Now the idea here isn’t necessarily to never update the syntax, and to ship a migrated ‘big bang Upgrade Now to V8' implementation with the V7Pontoon permanently in place… but it does give you options, particularly when evaluating effort involved in a migration and buys you time to make incremental decisions… eg maybe a section of the site will be replaced in the next three months anyway… why spend time and budget changing the syntax now?

All new development can follow the new V8 syntax, sections can be ported across incrementally over time, and the V7Pontoon bridge removed whenever the work is complete… 

Useful in V8 Template Refactoring

Even if you are 'all in' on a big bang 'reimplement of all the templates' approach - The UmbracoV7Pontoon can still provide assistance during the refactoring...

… since we have decorated the methods of the V7Pontoon as Obsolete!

Eg

[Obsolete("object GetPropertyValue(alias, defaultValue)is obsolete, use Value(alias, fallback: Fallback.ToDefaultValue, defaultValue: default) instead.")]

This provides several useful outcomes when refactoring…

  1. In Visual Studio, you get a helpful squiggly green line under any obsoleted method in use in a template, so it’s easy to spot that the syntax here needs updating.
  2. You get a useful message from the Obsolete decoration telling the developer exactly what the new equivalent approach is to replace the old syntax - without the developer having to leave the context of the template to check...
  3. When you build the solution in Visual Studio, with intellisense + build warnings on, you’ll get a list of all the obsoleted code that is still used, in one long list...

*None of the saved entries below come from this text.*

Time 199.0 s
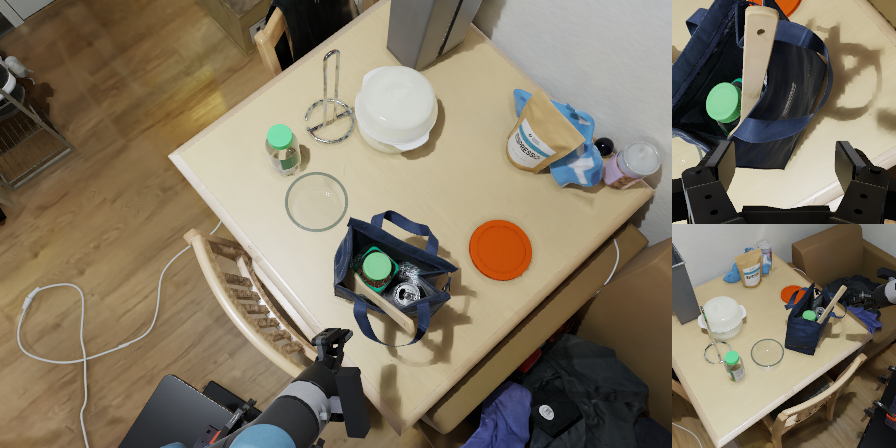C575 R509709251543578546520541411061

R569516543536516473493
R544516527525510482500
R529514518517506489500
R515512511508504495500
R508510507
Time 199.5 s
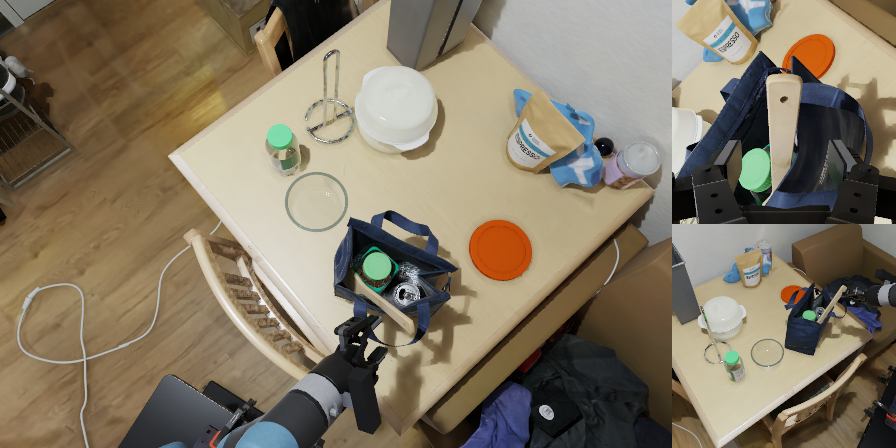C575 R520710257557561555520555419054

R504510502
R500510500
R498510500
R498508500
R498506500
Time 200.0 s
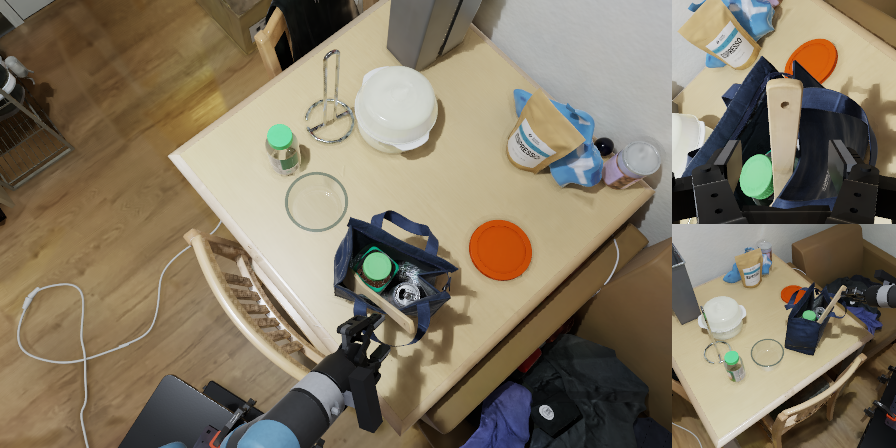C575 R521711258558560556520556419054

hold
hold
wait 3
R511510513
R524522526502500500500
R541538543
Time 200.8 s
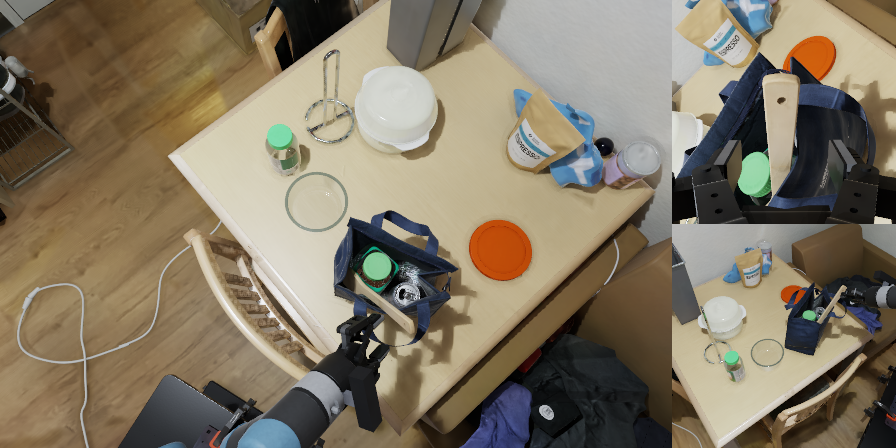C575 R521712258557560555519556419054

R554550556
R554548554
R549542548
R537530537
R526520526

… acting like some kind of ‘To Do’ list for migrating and refactoring the syntax changes across the whole site. Measuring how many are left - double-clicking one will take you to the code (take you to the bridge!), and also the list gives you an indication for when it’s all done and it's safe to remove the Umbraco V7 Pontoon dll once the Obsolete warnings have gone.

The strategy reduces the risk of migration errors, helps developers comprehend the new syntax changes, and pragmatically reduces the steps absolutely necessary to migrate to V8.